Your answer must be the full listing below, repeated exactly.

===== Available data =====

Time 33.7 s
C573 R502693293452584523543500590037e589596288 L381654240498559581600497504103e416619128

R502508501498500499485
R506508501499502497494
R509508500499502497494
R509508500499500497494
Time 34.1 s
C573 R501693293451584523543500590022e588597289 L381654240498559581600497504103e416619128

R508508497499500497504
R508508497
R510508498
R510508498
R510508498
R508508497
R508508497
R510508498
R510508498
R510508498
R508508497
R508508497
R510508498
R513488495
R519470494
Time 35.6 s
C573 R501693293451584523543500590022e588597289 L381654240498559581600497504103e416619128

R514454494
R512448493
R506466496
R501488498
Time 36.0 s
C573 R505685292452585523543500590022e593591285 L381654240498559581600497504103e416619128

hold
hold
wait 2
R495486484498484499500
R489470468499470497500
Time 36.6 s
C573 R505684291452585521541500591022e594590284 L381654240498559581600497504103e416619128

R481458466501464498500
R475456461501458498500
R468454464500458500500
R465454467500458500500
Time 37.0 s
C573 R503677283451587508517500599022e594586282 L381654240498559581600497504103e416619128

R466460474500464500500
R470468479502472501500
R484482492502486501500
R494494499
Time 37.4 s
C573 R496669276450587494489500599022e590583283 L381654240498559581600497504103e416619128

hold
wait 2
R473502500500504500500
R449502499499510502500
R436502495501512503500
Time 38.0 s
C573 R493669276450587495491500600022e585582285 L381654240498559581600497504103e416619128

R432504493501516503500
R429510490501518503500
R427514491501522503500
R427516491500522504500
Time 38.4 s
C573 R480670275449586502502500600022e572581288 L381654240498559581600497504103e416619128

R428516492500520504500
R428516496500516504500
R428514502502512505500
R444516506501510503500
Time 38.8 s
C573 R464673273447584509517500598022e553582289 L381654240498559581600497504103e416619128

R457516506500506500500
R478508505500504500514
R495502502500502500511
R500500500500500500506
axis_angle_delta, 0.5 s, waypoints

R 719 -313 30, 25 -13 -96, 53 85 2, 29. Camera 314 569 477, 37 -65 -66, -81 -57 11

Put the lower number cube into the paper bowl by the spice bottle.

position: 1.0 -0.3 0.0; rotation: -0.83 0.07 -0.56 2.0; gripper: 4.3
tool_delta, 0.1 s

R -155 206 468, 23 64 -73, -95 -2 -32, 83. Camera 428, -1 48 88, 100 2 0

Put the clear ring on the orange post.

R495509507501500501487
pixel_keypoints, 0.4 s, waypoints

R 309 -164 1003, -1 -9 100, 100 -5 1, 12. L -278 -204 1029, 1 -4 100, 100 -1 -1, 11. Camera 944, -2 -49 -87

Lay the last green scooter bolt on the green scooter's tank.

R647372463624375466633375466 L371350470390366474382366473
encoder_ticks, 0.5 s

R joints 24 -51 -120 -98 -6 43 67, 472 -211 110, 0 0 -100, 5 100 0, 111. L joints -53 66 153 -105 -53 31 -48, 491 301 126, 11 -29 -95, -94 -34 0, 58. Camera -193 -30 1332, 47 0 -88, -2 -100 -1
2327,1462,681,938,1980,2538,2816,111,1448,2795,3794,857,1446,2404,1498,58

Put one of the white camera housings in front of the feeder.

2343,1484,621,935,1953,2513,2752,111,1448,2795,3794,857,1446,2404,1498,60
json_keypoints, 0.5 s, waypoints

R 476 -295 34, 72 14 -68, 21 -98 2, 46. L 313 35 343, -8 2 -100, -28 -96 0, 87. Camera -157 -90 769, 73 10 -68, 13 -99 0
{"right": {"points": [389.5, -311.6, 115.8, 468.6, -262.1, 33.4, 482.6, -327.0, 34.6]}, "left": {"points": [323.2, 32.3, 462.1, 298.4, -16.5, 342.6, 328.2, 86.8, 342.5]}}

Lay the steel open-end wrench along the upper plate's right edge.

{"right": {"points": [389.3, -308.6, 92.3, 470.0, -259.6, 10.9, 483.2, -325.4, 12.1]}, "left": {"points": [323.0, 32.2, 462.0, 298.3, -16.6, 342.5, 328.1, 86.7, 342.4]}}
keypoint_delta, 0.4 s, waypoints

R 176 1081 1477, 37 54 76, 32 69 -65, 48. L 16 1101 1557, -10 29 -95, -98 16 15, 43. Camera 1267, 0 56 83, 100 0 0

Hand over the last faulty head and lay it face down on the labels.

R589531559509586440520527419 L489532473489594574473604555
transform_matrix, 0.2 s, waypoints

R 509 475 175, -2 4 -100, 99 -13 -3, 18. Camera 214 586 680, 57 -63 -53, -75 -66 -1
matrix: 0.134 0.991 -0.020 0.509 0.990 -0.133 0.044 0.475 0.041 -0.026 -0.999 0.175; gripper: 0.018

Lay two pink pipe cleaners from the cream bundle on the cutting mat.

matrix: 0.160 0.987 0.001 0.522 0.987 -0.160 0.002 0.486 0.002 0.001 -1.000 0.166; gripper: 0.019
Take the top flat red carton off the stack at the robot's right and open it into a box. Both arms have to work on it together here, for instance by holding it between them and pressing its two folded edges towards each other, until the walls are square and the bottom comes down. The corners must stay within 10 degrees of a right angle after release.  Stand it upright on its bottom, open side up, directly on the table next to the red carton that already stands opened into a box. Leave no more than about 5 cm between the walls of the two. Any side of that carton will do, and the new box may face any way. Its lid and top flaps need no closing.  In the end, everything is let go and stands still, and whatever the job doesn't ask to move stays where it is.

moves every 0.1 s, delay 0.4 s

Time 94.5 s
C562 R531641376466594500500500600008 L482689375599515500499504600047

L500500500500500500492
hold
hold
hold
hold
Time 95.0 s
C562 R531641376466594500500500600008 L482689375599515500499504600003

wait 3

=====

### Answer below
Time 33.7 s
C573 R502693293452584523543500590037e589596288 L381654240498559581600497504103e416619128

R502508501498500499485
R506508501499502497494
R509508500499502497494
R509508500499500497494
Time 34.1 s
C573 R501693293451584523543500590022e588597289 L381654240498559581600497504103e416619128

R508508497499500497504
R508508497
R510508498
R510508498
R510508498
R508508497
R508508497
R510508498
R510508498
R510508498
R508508497
R508508497
R510508498
R513488495
R519470494
Time 35.6 s
C573 R501693293451584523543500590022e588597289 L381654240498559581600497504103e416619128

R514454494
R512448493
R506466496
R501488498
Time 36.0 s
C573 R505685292452585523543500590022e593591285 L381654240498559581600497504103e416619128

hold
hold
wait 2
R495486484498484499500
R489470468499470497500
Time 36.6 s
C573 R505684291452585521541500591022e594590284 L381654240498559581600497504103e416619128

R481458466501464498500
R475456461501458498500
R468454464500458500500
R465454467500458500500
Time 37.0 s
C573 R503677283451587508517500599022e594586282 L381654240498559581600497504103e416619128

R466460474500464500500
R470468479502472501500
R484482492502486501500
R494494499
Time 37.4 s
C573 R496669276450587494489500599022e590583283 L381654240498559581600497504103e416619128

hold
wait 2
R473502500500504500500
R449502499499510502500
R436502495501512503500
Time 38.0 s
C573 R493669276450587495491500600022e585582285 L381654240498559581600497504103e416619128

R432504493501516503500
R429510490501518503500
R427514491501522503500
R427516491500522504500
Time 38.4 s
C573 R480670275449586502502500600022e572581288 L381654240498559581600497504103e416619128

R428516492500520504500
R428516496500516504500
R428514502502512505500
R444516506501510503500
Time 38.8 s
C573 R464673273447584509517500598022e553582289 L381654240498559581600497504103e416619128

R457516506500506500500
R478508505500504500514
R495502502500502500511
R500500500500500500506
axis_angle_delta, 0.5 s, waypoints

R 719 -313 30, 25 -13 -96, 53 85 2, 29. Camera 314 569 477, 37 -65 -66, -81 -57 11

Put the lower number cube into the paper bowl by the spice bottle.

position: 1.0 -0.3 0.0; rotation: -0.83 0.07 -0.56 2.0; gripper: 4.3
tool_delta, 0.1 s

R -155 206 468, 23 64 -73, -95 -2 -32, 83. Camera 428, -1 48 88, 100 2 0

Put the clear ring on the orange post.

R495509507501500501487
pixel_keypoints, 0.4 s, waypoints

R 309 -164 1003, -1 -9 100, 100 -5 1, 12. L -278 -204 1029, 1 -4 100, 100 -1 -1, 11. Camera 944, -2 -49 -87

Lay the last green scooter bolt on the green scooter's tank.

R647372463624375466633375466 L371350470390366474382366473
encoder_ticks, 0.5 s

R joints 24 -51 -120 -98 -6 43 67, 472 -211 110, 0 0 -100, 5 100 0, 111. L joints -53 66 153 -105 -53 31 -48, 491 301 126, 11 -29 -95, -94 -34 0, 58. Camera -193 -30 1332, 47 0 -88, -2 -100 -1
2327,1462,681,938,1980,2538,2816,111,1448,2795,3794,857,1446,2404,1498,58

Put one of the white camera housings in front of the feeder.

2343,1484,621,935,1953,2513,2752,111,1448,2795,3794,857,1446,2404,1498,60
json_keypoints, 0.5 s, waypoints

R 476 -295 34, 72 14 -68, 21 -98 2, 46. L 313 35 343, -8 2 -100, -28 -96 0, 87. Camera -157 -90 769, 73 10 -68, 13 -99 0
{"right": {"points": [389.5, -311.6, 115.8, 468.6, -262.1, 33.4, 482.6, -327.0, 34.6]}, "left": {"points": [323.2, 32.3, 462.1, 298.4, -16.5, 342.6, 328.2, 86.8, 342.5]}}

Lay the steel open-end wrench along the upper plate's right edge.

{"right": {"points": [389.3, -308.6, 92.3, 470.0, -259.6, 10.9, 483.2, -325.4, 12.1]}, "left": {"points": [323.0, 32.2, 462.0, 298.3, -16.6, 342.5, 328.1, 86.7, 342.4]}}
keypoint_delta, 0.4 s, waypoints

R 176 1081 1477, 37 54 76, 32 69 -65, 48. L 16 1101 1557, -10 29 -95, -98 16 15, 43. Camera 1267, 0 56 83, 100 0 0

Hand over the last faulty head and lay it face down on the labels.

R589531559509586440520527419 L489532473489594574473604555
transform_matrix, 0.2 s, waypoints

R 509 475 175, -2 4 -100, 99 -13 -3, 18. Camera 214 586 680, 57 -63 -53, -75 -66 -1
matrix: 0.134 0.991 -0.020 0.509 0.990 -0.133 0.044 0.475 0.041 -0.026 -0.999 0.175; gripper: 0.018

Lay two pink pipe cleaners from the cream bundle on the cutting mat.

matrix: 0.160 0.987 0.001 0.522 0.987 -0.160 0.002 0.486 0.002 0.001 -1.000 0.166; gripper: 0.019
Take the top flat red carton off the stack at the robot's right and open it into a box. Both arms have to work on it together here, for instance by holding it between them and pressing its two folded edges towards each other, until the walls are square and the bottom comes down. The corners must stay within 10 degrees of a right angle after release.  Stand it upright on its bottom, open side up, directly on the table next to the red carton that already stands opened into a box. Leave no more than about 5 cm between the walls of the two. Any side of that carton will do, and the new box may face any way. Its lid and top flaps need no closing.  In the end, everything is let go and stands still, and whatever the job doesn't ask to move stays where it is.

moves every 0.1 s, delay 0.4 s

Time 94.5 s
C562 R531641376466594500500500600008 L482689375599515500499504600047

L500500500500500500492
hold
hold
hold
hold
Time 95.0 s
C562 R531641376466594500500500600008 L482689375599515500499504600003

wait 3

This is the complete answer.